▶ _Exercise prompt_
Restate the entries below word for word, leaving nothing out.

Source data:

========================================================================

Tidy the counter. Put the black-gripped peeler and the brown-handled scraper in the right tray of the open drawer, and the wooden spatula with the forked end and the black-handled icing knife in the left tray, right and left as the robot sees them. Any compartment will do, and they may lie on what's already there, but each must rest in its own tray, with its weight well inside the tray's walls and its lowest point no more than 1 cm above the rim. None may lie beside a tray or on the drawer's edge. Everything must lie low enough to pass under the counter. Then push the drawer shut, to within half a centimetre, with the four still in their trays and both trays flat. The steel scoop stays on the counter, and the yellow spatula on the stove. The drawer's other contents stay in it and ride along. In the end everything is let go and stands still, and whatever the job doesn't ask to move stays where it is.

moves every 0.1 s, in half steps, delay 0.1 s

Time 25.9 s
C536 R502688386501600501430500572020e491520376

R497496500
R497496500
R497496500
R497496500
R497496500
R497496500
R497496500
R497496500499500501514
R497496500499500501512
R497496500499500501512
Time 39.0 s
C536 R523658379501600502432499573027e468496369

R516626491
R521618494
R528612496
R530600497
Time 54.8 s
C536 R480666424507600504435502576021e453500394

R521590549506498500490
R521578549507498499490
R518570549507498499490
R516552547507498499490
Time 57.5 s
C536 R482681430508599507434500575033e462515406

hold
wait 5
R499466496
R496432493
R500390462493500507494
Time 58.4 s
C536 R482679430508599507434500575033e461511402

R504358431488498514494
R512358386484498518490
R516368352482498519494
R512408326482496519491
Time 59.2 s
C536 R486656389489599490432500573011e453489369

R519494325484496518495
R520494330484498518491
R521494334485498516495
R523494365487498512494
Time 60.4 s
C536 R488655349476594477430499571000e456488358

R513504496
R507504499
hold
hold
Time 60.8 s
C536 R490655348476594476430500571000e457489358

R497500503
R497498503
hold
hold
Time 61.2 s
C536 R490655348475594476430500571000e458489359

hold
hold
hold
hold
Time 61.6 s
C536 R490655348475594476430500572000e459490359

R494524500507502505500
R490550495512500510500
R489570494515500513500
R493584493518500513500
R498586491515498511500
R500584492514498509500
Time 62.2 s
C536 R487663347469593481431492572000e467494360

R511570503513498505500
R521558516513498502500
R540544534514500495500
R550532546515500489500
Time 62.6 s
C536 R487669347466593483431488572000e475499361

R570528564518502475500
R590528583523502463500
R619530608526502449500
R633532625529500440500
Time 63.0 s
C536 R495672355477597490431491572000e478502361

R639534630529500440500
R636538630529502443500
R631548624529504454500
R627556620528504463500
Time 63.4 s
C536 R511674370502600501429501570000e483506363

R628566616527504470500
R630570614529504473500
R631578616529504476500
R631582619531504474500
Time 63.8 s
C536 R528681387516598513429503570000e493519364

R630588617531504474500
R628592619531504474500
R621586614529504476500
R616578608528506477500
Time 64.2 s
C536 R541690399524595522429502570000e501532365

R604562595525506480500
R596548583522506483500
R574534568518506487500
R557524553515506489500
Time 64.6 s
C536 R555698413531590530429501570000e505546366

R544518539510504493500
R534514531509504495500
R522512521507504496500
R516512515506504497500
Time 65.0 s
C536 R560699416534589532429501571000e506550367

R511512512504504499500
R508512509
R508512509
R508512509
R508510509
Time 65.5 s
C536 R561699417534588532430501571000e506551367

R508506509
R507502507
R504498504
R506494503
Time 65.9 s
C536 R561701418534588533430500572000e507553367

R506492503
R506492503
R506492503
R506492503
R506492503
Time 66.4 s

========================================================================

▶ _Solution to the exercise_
Tidy the counter. Put the black-gripped peeler and the brown-handled scraper in the right tray of the open drawer, and the wooden spatula with the forked end and the black-handled icing knife in the left tray, right and left as the robot sees them. Any compartment will do, and they may lie on what's already there, but each must rest in its own tray, with its weight well inside the tray's walls and its lowest point no more than 1 cm above the rim. None may lie beside a tray or on the drawer's edge. Everything must lie low enough to pass under the counter. Then push the drawer shut, to within half a centimetre, with the four still in their trays and both trays flat. The steel scoop stays on the counter, and the yellow spatula on the stove. The drawer's other contents stay in it and ride along. In the end everything is let go and stands still, and whatever the job doesn't ask to move stays where it is.

moves every 0.1 s, in half steps, delay 0.1 s

Time 25.9 s
C536 R502688386501600501430500572020e491520376

R497496500
R497496500
R497496500
R497496500
R497496500
R497496500
R497496500
R497496500499500501514
R497496500499500501512
R497496500499500501512
Time 39.0 s
C536 R523658379501600502432499573027e468496369

R516626491
R521618494
R528612496
R530600497
Time 54.8 s
C536 R480666424507600504435502576021e453500394

R521590549506498500490
R521578549507498499490
R518570549507498499490
R516552547507498499490
Time 57.5 s
C536 R482681430508599507434500575033e462515406

hold
wait 5
R499466496
R496432493
R500390462493500507494
Time 58.4 s
C536 R482679430508599507434500575033e461511402

R504358431488498514494
R512358386484498518490
R516368352482498519494
R512408326482496519491
Time 59.2 s
C536 R486656389489599490432500573011e453489369

R519494325484496518495
R520494330484498518491
R521494334485498516495
R523494365487498512494
Time 60.4 s
C536 R488655349476594477430499571000e456488358

R513504496
R507504499
hold
hold
Time 60.8 s
C536 R490655348476594476430500571000e457489358

R497500503
R497498503
hold
hold
Time 61.2 s
C536 R490655348475594476430500571000e458489359

hold
hold
hold
hold
Time 61.6 s
C536 R490655348475594476430500572000e459490359

R494524500507502505500
R490550495512500510500
R489570494515500513500
R493584493518500513500
R498586491515498511500
R500584492514498509500
Time 62.2 s
C536 R487663347469593481431492572000e467494360

R511570503513498505500
R521558516513498502500
R540544534514500495500
R550532546515500489500
Time 62.6 s
C536 R487669347466593483431488572000e475499361

R570528564518502475500
R590528583523502463500
R619530608526502449500
R633532625529500440500
Time 63.0 s
C536 R495672355477597490431491572000e478502361

R639534630529500440500
R636538630529502443500
R631548624529504454500
R627556620528504463500
Time 63.4 s
C536 R511674370502600501429501570000e483506363

R628566616527504470500
R630570614529504473500
R631578616529504476500
R631582619531504474500
Time 63.8 s
C536 R528681387516598513429503570000e493519364

R630588617531504474500
R628592619531504474500
R621586614529504476500
R616578608528506477500
Time 64.2 s
C536 R541690399524595522429502570000e501532365

R604562595525506480500
R596548583522506483500
R574534568518506487500
R557524553515506489500
Time 64.6 s
C536 R555698413531590530429501570000e505546366

R544518539510504493500
R534514531509504495500
R522512521507504496500
R516512515506504497500
Time 65.0 s
C536 R560699416534589532429501571000e506550367

R511512512504504499500
R508512509
R508512509
R508512509
R508510509
Time 65.5 s
C536 R561699417534588532430501571000e506551367

R508506509
R507502507
R504498504
R506494503
Time 65.9 s
C536 R561701418534588533430500572000e507553367

R506492503
R506492503
R506492503
R506492503
R506492503
Time 66.4 s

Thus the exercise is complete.